- 4 boneless, skinless chicken breasts
- ½ tablespoon arrowroot powder (or cornstarch)
- 1 tablespoon cold water
- ½ cup soy sauce (or coconut aminos)
- ¼ cup mirin (or apple cider vinegar)
- 1 tablespoon honey (preferably mild-tasting)
- 1 garlic clove, minced
- ½ teaspoon freshly grated ginger
- ¼ teaspoon ground black pepper
- ¼ teaspoon Sriracha (optional)
- Preheat oven to 425°F (220°C) and place a rack in the middle. Lightly grease a 9×13 baking dish and set aside.
- In a small saucepan mix arrowroot (or cornstarch) and cold water until a thin paste is formed, add soy sauce, mirin (or vinegar) vinegar, honey, garlic, ginger, and black pepper.

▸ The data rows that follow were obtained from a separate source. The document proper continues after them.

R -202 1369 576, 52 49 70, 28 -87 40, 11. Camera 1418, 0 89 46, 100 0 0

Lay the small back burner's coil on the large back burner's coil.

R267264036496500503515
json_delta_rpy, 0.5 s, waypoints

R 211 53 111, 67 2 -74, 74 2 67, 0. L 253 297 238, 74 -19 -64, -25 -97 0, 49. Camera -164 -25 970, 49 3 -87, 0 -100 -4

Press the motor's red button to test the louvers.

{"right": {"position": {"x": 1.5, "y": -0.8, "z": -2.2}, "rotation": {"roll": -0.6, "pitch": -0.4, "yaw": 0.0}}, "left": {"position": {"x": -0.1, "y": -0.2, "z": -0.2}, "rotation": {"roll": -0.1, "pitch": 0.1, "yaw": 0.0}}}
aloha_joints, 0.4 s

- Simmer over low heat, stirring frequently, until sauce starts to thicken.
- Place chicken breasts in the prepared baking dish. Brush the chicken with the sauce on both side.
- Cover with foil and bake for 15 minutes.

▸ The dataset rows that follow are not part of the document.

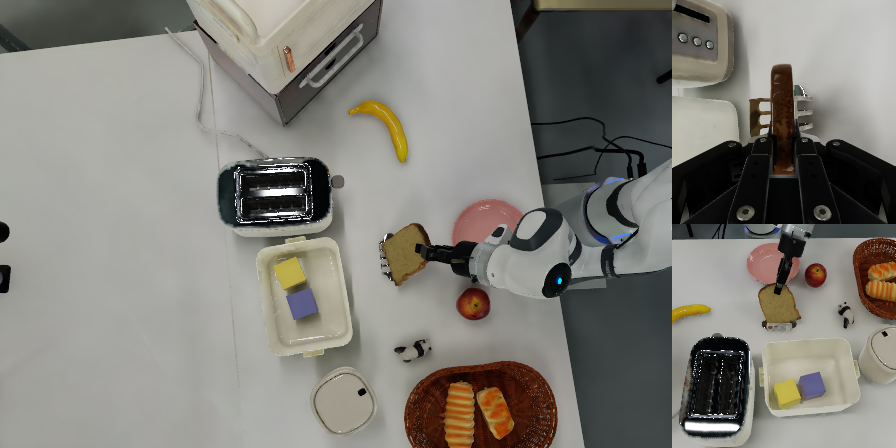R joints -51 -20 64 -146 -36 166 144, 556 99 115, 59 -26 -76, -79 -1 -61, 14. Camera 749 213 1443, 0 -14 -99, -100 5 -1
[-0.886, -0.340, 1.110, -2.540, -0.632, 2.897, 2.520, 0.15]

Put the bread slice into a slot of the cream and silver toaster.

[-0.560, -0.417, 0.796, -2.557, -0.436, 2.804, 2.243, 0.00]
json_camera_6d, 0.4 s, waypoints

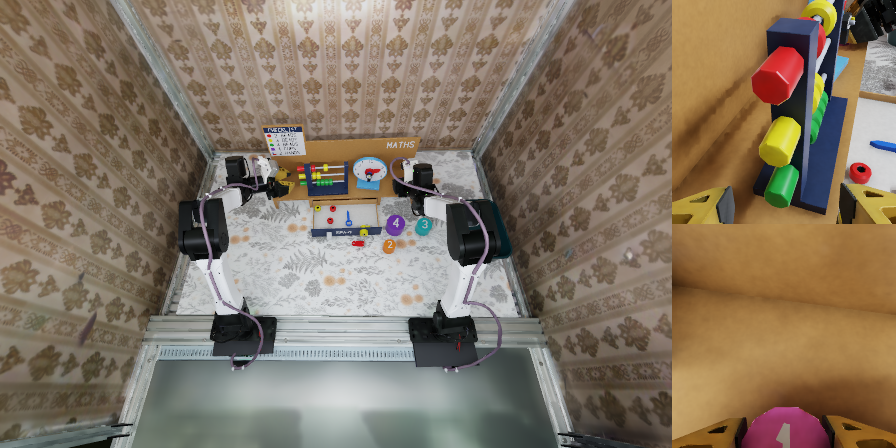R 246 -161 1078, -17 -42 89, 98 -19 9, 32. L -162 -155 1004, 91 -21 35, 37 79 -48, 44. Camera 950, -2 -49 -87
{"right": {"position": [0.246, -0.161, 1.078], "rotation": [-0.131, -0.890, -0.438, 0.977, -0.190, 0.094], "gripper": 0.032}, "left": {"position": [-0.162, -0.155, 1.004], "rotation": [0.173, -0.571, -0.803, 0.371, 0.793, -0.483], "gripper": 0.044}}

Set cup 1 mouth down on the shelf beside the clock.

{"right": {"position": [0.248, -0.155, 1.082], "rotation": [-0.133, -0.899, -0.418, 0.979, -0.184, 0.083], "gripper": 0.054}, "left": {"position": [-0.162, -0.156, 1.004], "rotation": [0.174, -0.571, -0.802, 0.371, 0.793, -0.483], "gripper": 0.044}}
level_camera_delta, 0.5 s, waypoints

- Remove foil, baste with juices sauce and bake uncovered for for 10 to 15 minutes or until cooked through (the temperature should register 165°F on an instant-read thermometer.)
- Cooking time depends on how big the chicken breasts are and how hot your oven is; what matters most is that the chicken is thoroughly cooked.
- Once cooked, let the breasts rest for two minutes.
- Slice the chicken, pour juices over it, sprinkle with sesame seeds, chopped cilantro, and serve.